Не знаю, кто придумал этих сволочей называть марсианами. Попросту так с первого дня нашествия повелось, как только эти гады Землю бомбить начали и рухнули первые города. Ленька Очкарик вон говорит, что агрессор пришел откуда-то с Сириуса, вроде бы так по радио передавали, когда еще связь была. Может, и с Сириуса, а по мне так хоть с Марса, хоть с Лебедя, хоть с Рака – одна задница. Главное, что за несколько дней они уничтожили больше девяноста девяти процентов населения. А тех, кто остался, травят как крыс и рано или поздно наверняка затравят.

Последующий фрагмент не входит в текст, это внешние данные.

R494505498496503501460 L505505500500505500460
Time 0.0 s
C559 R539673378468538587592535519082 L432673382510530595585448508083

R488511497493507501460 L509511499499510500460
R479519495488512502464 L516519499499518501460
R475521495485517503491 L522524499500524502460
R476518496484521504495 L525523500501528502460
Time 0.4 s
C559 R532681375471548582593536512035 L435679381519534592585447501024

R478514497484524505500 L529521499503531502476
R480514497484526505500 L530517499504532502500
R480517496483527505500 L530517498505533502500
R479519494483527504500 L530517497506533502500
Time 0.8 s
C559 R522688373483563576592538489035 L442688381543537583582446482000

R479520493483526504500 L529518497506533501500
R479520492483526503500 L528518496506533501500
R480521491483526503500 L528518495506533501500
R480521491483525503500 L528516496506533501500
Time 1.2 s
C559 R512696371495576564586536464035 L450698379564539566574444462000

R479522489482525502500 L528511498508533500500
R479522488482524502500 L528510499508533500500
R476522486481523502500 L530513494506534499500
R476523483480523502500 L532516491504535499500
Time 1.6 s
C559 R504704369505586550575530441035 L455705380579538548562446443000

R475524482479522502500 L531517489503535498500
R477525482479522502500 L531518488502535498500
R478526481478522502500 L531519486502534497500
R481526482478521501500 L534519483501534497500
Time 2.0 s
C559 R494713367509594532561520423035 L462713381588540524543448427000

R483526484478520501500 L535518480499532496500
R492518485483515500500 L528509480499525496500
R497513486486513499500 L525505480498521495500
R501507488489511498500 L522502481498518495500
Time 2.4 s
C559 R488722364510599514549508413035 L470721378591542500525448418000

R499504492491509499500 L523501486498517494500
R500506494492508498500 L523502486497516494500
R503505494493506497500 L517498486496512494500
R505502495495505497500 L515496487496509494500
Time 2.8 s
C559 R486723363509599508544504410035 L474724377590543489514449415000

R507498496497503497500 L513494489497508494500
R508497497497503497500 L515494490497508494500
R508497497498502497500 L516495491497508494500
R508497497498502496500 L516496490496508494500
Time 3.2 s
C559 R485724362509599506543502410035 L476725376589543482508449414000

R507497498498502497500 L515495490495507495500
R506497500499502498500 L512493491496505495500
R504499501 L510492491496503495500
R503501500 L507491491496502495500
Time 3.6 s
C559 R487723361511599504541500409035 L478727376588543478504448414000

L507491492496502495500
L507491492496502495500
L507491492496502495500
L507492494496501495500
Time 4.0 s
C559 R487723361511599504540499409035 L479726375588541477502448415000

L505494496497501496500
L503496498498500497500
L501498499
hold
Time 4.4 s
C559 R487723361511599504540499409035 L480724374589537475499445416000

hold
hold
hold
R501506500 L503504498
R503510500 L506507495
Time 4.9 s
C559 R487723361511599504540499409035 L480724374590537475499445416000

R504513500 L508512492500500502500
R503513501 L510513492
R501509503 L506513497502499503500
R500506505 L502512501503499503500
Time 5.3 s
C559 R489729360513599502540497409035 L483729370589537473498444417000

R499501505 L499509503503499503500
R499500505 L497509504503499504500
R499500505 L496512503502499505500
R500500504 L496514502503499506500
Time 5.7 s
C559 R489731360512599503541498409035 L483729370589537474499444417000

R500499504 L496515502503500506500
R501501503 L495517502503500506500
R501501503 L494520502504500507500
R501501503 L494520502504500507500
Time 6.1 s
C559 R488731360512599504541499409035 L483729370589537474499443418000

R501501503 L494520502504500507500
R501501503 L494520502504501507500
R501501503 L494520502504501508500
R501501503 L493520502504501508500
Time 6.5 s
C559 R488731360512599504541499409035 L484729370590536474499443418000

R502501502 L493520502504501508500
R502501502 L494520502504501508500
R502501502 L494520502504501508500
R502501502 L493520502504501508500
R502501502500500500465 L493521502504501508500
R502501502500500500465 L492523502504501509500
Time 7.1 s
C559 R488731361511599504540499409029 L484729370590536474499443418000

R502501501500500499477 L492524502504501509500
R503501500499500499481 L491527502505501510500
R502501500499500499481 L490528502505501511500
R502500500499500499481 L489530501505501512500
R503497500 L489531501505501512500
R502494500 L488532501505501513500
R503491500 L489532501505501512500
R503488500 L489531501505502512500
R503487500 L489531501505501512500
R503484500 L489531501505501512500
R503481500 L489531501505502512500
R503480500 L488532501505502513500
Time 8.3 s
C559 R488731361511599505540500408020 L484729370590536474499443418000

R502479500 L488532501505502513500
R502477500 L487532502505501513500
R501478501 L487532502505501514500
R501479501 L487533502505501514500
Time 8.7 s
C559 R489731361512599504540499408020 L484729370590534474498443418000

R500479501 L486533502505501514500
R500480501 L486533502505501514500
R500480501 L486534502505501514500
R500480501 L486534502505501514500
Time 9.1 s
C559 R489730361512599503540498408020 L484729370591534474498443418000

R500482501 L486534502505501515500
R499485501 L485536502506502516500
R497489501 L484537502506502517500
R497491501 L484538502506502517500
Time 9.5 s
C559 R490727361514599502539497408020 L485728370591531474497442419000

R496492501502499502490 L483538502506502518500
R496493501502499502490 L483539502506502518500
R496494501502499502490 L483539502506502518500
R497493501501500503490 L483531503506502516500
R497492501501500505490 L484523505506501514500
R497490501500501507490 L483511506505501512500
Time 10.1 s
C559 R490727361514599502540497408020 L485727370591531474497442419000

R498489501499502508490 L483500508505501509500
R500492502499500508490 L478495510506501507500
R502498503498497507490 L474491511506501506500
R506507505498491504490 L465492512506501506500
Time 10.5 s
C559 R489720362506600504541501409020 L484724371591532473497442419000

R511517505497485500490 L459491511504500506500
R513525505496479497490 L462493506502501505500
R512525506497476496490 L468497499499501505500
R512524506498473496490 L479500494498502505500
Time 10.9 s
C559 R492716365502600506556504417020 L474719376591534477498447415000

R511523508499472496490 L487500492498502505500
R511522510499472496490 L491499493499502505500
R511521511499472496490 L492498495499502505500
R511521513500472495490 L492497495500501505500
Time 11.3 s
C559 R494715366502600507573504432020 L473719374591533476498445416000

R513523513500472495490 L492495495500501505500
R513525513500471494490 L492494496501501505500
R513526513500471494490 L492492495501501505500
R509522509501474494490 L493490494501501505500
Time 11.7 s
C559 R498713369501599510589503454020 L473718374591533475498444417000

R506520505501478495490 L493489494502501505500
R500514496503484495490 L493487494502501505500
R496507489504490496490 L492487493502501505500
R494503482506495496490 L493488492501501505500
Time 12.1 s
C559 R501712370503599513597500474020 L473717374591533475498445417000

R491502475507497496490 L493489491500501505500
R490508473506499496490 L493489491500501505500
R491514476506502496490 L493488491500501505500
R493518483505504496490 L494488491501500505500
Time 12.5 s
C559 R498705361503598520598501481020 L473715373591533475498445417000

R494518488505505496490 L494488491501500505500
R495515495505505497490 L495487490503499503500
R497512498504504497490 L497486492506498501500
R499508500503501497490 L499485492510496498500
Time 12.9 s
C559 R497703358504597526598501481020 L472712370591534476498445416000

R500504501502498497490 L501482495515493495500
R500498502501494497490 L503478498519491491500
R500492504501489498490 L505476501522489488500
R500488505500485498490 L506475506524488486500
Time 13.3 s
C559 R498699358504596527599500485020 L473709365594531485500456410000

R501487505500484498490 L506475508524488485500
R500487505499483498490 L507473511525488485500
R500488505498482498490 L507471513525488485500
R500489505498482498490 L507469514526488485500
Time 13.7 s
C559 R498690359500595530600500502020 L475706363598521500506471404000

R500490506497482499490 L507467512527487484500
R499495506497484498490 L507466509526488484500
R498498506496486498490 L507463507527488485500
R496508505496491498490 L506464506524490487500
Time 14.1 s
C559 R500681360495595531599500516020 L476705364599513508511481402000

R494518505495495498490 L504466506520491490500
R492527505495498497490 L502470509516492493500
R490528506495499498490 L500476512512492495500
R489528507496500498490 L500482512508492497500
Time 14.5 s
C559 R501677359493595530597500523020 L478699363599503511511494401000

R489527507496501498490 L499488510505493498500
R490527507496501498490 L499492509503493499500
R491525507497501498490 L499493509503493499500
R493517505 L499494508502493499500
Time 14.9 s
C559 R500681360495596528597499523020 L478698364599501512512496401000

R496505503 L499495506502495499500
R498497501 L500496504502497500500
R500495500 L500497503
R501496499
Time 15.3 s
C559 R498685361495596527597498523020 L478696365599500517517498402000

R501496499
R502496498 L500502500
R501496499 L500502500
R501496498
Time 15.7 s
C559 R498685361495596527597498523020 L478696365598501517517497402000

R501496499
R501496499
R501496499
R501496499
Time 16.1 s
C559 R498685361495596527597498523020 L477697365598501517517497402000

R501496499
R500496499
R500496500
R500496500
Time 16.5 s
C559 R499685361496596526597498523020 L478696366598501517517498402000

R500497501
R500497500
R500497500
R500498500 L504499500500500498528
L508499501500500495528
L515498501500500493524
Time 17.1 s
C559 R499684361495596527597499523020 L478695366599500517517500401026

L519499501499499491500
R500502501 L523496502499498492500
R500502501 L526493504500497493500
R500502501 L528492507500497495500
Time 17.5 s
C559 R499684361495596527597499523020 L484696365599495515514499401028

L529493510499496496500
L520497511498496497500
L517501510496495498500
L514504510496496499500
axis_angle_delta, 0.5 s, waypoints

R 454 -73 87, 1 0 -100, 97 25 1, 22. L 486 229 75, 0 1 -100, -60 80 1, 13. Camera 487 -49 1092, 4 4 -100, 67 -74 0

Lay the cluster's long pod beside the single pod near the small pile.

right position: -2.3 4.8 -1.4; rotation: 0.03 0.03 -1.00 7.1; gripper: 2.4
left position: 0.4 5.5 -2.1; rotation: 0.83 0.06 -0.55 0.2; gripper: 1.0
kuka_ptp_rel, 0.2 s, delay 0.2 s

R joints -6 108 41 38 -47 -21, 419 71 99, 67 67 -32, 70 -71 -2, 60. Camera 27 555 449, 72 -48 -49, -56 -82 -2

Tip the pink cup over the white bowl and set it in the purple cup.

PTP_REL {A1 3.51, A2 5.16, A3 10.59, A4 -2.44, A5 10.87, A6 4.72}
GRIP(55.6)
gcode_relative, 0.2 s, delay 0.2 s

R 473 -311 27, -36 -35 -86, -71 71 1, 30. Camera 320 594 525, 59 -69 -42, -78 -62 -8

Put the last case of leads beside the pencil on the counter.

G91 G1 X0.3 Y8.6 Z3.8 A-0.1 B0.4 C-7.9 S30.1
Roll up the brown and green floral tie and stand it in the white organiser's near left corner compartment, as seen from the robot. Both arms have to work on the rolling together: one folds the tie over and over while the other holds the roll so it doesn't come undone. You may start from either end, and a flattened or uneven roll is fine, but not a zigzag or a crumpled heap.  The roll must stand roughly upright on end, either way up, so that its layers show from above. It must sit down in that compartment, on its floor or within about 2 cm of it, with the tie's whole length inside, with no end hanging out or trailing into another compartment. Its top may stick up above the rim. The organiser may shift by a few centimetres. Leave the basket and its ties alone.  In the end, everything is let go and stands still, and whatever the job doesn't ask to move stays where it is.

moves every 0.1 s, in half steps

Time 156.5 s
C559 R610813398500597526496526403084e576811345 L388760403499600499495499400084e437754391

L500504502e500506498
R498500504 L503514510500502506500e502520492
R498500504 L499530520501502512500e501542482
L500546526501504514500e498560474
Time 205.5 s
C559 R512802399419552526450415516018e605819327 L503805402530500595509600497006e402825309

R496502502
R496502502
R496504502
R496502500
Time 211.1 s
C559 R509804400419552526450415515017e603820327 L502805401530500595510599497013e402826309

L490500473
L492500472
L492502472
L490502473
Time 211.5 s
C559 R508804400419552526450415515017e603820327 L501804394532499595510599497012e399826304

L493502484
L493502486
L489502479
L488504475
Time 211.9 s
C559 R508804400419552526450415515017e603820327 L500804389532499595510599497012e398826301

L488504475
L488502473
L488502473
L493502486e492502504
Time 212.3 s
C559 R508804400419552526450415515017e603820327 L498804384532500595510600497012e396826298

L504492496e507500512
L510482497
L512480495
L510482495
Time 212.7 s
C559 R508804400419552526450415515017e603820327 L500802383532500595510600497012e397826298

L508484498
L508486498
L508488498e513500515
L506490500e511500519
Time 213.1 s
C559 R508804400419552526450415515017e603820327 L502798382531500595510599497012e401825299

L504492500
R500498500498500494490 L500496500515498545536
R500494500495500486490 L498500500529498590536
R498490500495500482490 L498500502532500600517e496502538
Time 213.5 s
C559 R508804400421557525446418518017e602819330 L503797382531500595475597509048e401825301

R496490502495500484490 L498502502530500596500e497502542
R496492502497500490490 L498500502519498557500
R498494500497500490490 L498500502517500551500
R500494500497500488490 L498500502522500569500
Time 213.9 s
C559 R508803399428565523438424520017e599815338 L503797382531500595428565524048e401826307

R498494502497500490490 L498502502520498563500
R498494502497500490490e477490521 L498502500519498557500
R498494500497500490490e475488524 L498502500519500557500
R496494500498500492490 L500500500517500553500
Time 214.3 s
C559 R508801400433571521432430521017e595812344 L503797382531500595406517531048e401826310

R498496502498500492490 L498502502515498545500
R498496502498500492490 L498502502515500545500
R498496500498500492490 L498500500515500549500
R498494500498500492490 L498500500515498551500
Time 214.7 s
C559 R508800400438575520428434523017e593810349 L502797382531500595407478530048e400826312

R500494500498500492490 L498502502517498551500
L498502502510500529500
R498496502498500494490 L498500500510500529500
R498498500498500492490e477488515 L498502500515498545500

Иллюзий насчет дальнейшего мы не питаем. Хотя бы потому, что за три года удалось всего десяток марсиан прищучить, а сколько наших они, паскуды, положили… Конечно, в других местах люди тоже остались. В развалинах городов, в основном, потому что в лесах и в деревнях, по слухам, никто не выжил, пожгли их там всех. Но в городах есть еще наши, наверняка есть, а значит, марсиан хоть немного, хоть несколько тысяч всего, а грохнули. Так что не совсем задарма им наши жизни достались.

До подвала этого добирались мы трое суток. Первый день по Кривой Собачьей шли, что петляет между набережной Малой Вонючки и полосой отчуждения бывшей железной дороги. Впрочем, шли – не самое подходящее слово. Гд е перебежками продвигались, где ползком, а через развалины вообще как придется. И там, где Кривая Собачья упирается в остатки стадиона, нырнули под землю в канализацию. Вот по трубам и добрались. За двое суток – со жратвой и с оружием быстрее никак. Раньше мы сюда только по двое, по трое на разведку ходили.

В общем, только разместились и посты выставили, еще даже кашеваров не назначили, подваливают ко мне Ленька и Мишка Очкарики. Они братья, только друг на друга не сильно похожи. Ленька, старший, – долговязый, смуглый и близорукий. А Мишка – коренастый, рыжий и дальнозоркий. Очкарикам я обязан жизнью – год назад они вернулись за мной, контуженым, в подвал обрушившейся двухэтажки и вытащили из-под завала. А потом перли на себе двое суток, пока не догнали отряд.

– Слышь, Летеха, – Мишка говорит, – разговор до тебя есть, давай в сторону отойдем.

Я никакой не лейтенант и вообще не военный, только так получилось, что после смерти Глеба группой командую я. Вот Глеб – тот настоящий был летеха, кадровый. Если бы не он, вполне возможно, нас никого бы в живых давно уже не осталось. Партизанской войне он учил. И как отступать, и как убежище выбирать, и про остальную стратегию-тактику каждый день вдалбливал. А потом Глеб погиб – вот уже полгода, как его нет. С тех пор Летехой кличут меня, привык уже. Вообще-то я Алексей, Леха, так что всего две буковки-то к имени и прибавили.

В общем, отошли мы с ребятами, тут они мне и выдали:

– Такое дело, Летеха, – Ленька Очкарик говорит, а сам в сторону смотрит, – ребята не хотят по подвалам хорониться больше. Нет смысла в этом – рано или поздно нас все равно перебьют. И скорее рано, чем поздно. Поэтому мы решили уходить.